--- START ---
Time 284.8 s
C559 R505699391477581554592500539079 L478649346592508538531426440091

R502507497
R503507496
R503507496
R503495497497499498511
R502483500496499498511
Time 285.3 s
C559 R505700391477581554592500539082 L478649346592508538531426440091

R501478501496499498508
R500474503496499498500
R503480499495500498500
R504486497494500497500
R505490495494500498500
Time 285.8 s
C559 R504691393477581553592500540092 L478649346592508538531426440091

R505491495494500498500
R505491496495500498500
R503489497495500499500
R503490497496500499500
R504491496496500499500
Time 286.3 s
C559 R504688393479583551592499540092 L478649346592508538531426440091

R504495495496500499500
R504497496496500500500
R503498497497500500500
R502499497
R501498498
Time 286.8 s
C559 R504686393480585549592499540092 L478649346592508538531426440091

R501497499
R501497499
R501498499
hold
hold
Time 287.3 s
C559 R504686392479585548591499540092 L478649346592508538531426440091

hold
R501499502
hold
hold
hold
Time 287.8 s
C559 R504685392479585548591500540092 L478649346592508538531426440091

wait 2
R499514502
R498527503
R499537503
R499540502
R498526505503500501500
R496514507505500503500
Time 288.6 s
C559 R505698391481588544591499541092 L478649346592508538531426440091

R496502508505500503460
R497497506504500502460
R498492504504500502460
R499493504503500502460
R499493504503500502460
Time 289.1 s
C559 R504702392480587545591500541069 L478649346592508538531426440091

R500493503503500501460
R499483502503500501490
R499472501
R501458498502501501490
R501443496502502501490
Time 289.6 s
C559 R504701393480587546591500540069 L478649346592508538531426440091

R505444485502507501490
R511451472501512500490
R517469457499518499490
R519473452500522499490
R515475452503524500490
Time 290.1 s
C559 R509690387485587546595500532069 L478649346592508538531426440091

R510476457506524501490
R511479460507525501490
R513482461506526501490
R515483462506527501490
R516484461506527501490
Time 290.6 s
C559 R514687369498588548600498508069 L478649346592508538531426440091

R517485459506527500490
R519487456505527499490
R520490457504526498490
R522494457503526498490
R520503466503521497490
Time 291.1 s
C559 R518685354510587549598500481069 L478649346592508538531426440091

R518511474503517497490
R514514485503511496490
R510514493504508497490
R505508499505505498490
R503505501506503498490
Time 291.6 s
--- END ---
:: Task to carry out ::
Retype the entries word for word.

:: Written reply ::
Time 284.8 s
C559 R505699391477581554592500539079 L478649346592508538531426440091

R502507497
R503507496
R503507496
R503495497497499498511
R502483500496499498511
Time 285.3 s
C559 R505700391477581554592500539082 L478649346592508538531426440091

R501478501496499498508
R500474503496499498500
R503480499495500498500
R504486497494500497500
R505490495494500498500
Time 285.8 s
C559 R504691393477581553592500540092 L478649346592508538531426440091

R505491495494500498500
R505491496495500498500
R503489497495500499500
R503490497496500499500
R504491496496500499500
Time 286.3 s
C559 R504688393479583551592499540092 L478649346592508538531426440091

R504495495496500499500
R504497496496500500500
R503498497497500500500
R502499497
R501498498
Time 286.8 s
C559 R504686393480585549592499540092 L478649346592508538531426440091

R501497499
R501497499
R501498499
hold
hold
Time 287.3 s
C559 R504686392479585548591499540092 L478649346592508538531426440091

hold
R501499502
hold
hold
hold
Time 287.8 s
C559 R504685392479585548591500540092 L478649346592508538531426440091

wait 2
R499514502
R498527503
R499537503
R499540502
R498526505503500501500
R496514507505500503500
Time 288.6 s
C559 R505698391481588544591499541092 L478649346592508538531426440091

R496502508505500503460
R497497506504500502460
R498492504504500502460
R499493504503500502460
R499493504503500502460
Time 289.1 s
C559 R504702392480587545591500541069 L478649346592508538531426440091

R500493503503500501460
R499483502503500501490
R499472501
R501458498502501501490
R501443496502502501490
Time 289.6 s
C559 R504701393480587546591500540069 L478649346592508538531426440091

R505444485502507501490
R511451472501512500490
R517469457499518499490
R519473452500522499490
R515475452503524500490
Time 290.1 s
C559 R509690387485587546595500532069 L478649346592508538531426440091

R510476457506524501490
R511479460507525501490
R513482461506526501490
R515483462506527501490
R516484461506527501490
Time 290.6 s
C559 R514687369498588548600498508069 L478649346592508538531426440091

R517485459506527500490
R519487456505527499490
R520490457504526498490
R522494457503526498490
R520503466503521497490
Time 291.1 s
C559 R518685354510587549598500481069 L478649346592508538531426440091

R518511474503517497490
R514514485503511496490
R510514493504508497490
R505508499505505498490
R503505501506503498490
Time 291.6 s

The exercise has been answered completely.